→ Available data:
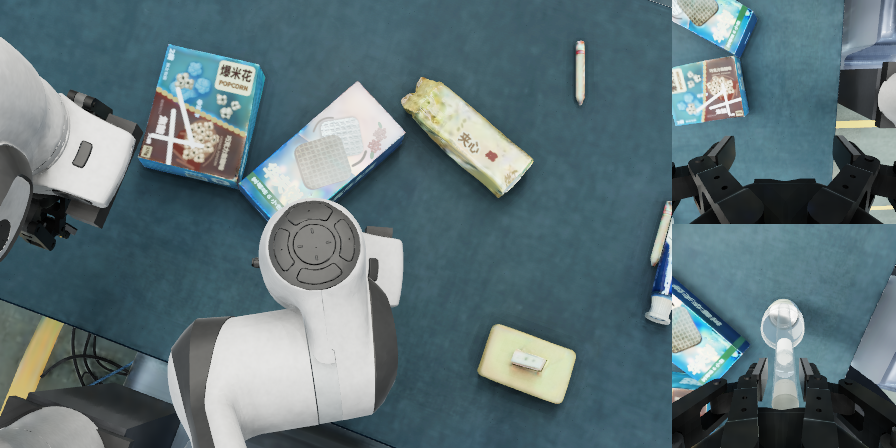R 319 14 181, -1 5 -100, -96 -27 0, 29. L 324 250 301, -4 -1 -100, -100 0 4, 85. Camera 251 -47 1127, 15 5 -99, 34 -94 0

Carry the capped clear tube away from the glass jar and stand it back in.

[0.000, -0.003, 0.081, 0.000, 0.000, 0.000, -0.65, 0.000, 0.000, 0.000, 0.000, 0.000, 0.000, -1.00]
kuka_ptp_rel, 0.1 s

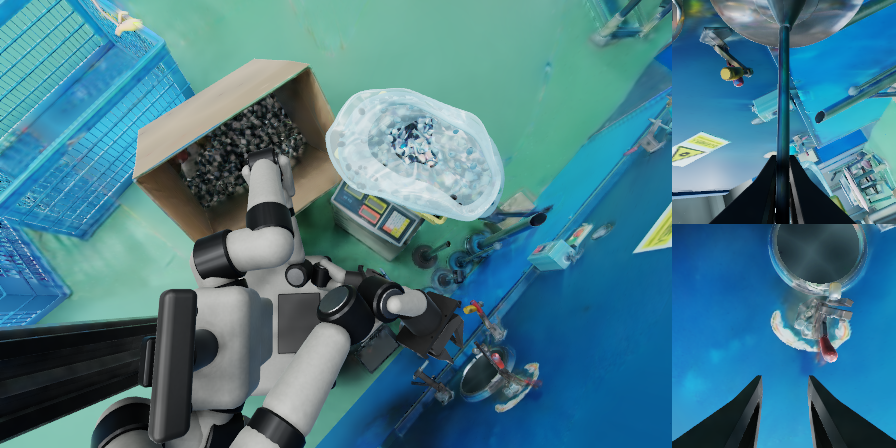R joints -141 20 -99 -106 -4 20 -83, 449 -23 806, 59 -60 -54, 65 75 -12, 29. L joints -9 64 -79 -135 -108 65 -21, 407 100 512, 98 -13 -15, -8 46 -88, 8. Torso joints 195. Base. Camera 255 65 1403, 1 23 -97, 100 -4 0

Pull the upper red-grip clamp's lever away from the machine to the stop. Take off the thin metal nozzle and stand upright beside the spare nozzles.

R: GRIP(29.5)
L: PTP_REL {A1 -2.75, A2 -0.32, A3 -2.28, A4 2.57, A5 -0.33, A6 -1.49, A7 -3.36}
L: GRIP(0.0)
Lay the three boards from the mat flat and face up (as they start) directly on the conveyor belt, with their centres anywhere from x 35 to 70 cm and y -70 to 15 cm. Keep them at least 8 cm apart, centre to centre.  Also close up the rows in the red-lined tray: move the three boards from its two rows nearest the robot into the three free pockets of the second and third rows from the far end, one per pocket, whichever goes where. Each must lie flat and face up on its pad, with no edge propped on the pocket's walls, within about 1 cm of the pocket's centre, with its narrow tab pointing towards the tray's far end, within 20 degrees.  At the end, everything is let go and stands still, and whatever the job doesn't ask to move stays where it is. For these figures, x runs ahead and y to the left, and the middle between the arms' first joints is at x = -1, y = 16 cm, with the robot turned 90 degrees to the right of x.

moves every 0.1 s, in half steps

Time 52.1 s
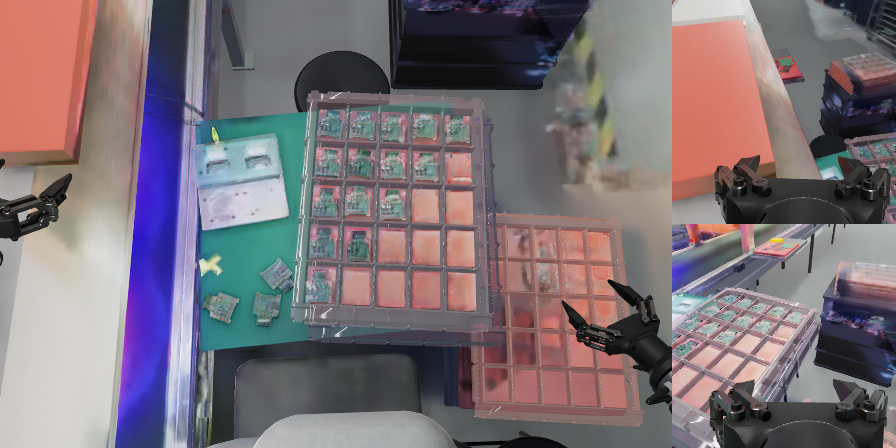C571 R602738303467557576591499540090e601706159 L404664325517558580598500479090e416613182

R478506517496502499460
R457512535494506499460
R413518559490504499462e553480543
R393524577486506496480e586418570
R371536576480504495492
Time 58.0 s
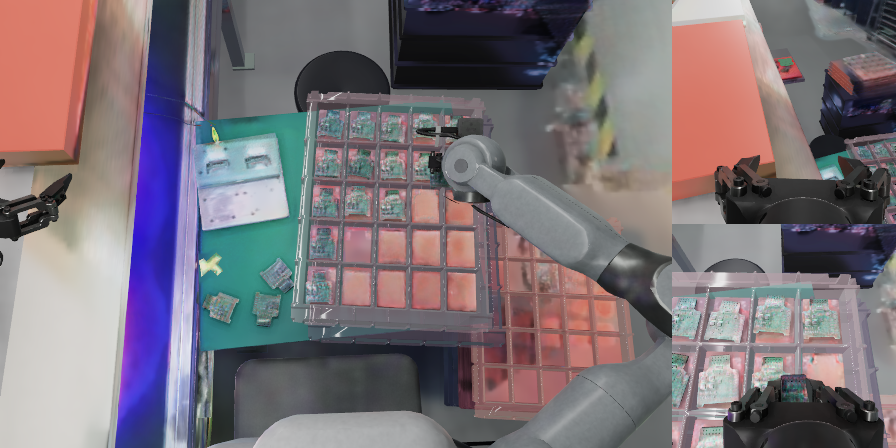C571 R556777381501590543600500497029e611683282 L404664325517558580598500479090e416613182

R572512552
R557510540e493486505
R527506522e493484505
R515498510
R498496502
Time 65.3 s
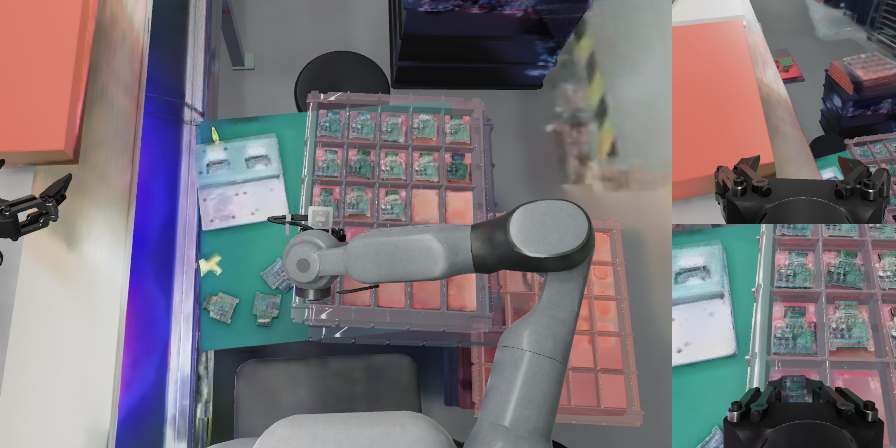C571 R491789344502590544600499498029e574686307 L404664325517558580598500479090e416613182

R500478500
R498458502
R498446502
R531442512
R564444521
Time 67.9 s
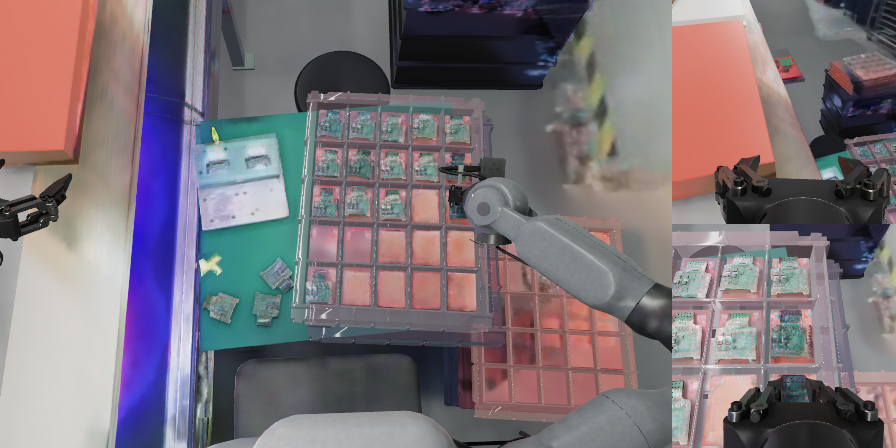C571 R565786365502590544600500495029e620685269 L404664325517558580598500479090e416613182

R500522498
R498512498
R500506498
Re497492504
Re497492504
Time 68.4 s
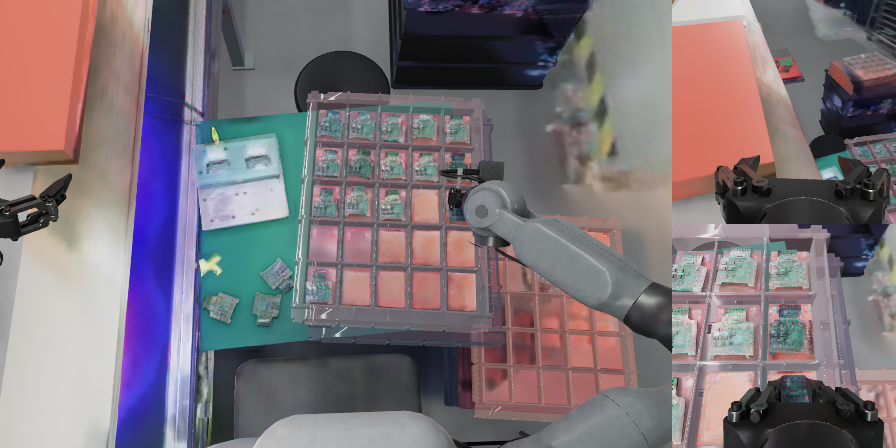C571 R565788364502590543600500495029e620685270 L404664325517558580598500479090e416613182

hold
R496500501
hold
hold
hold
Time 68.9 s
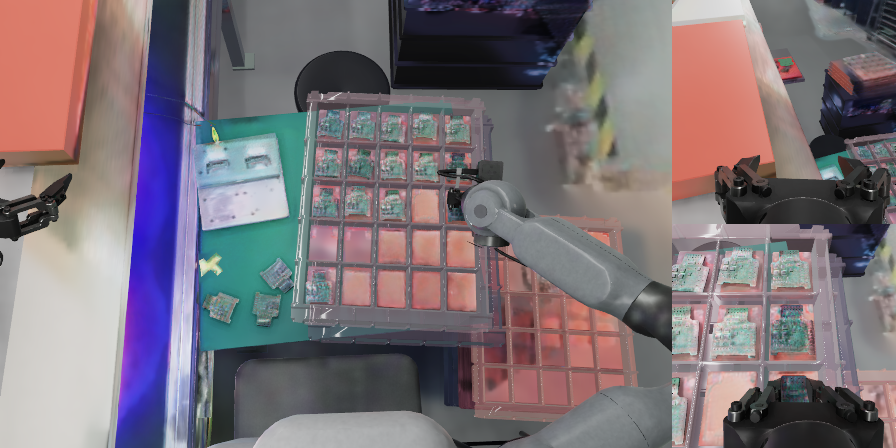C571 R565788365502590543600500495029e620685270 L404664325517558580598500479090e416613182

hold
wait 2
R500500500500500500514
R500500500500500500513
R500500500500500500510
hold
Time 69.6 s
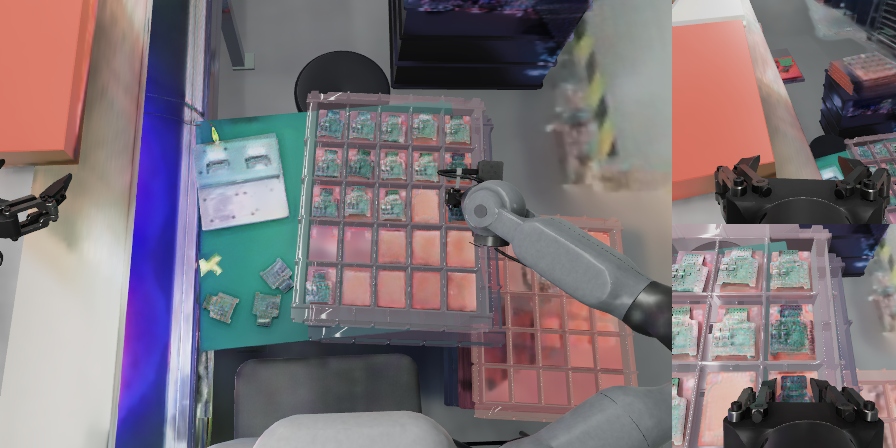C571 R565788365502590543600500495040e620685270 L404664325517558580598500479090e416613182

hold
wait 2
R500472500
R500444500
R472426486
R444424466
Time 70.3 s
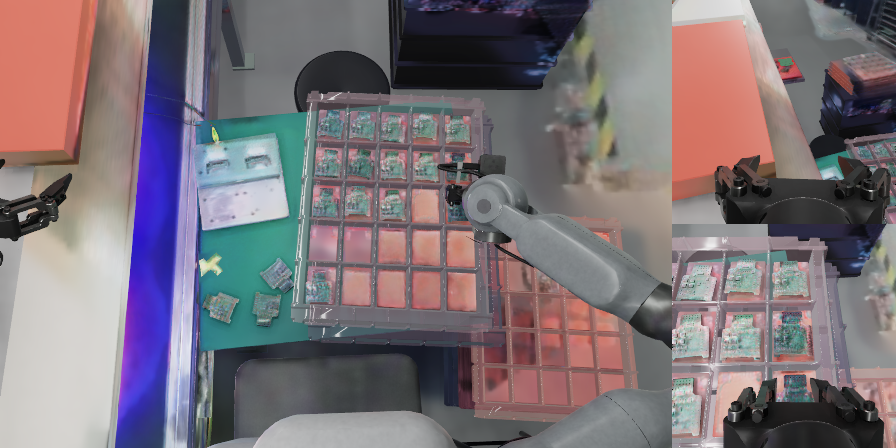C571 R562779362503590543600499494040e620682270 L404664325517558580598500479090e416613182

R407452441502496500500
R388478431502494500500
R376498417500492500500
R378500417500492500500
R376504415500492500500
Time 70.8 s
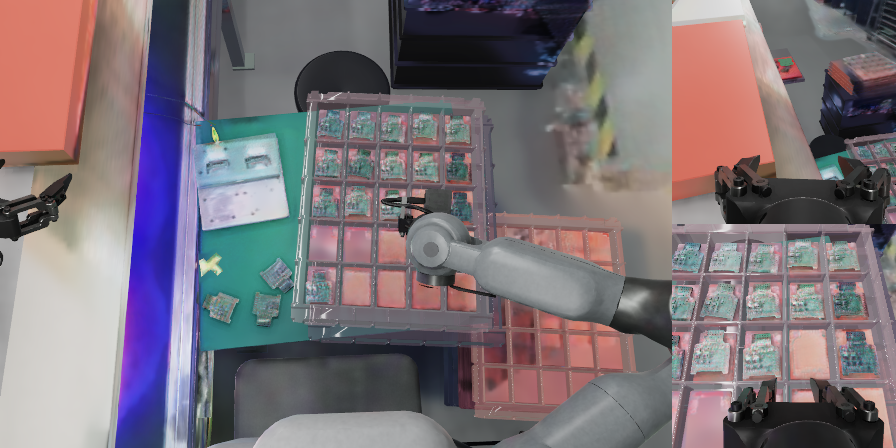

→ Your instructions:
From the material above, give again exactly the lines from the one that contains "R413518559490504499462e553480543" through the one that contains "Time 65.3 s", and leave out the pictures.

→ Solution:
R413518559490504499462e553480543
R393524577486506496480e586418570
R371536576480504495492
Time 58.0 s
C571 R556777381501590543600500497029e611683282 L404664325517558580598500479090e416613182

R572512552
R557510540e493486505
R527506522e493484505
R515498510
R498496502
Time 65.3 s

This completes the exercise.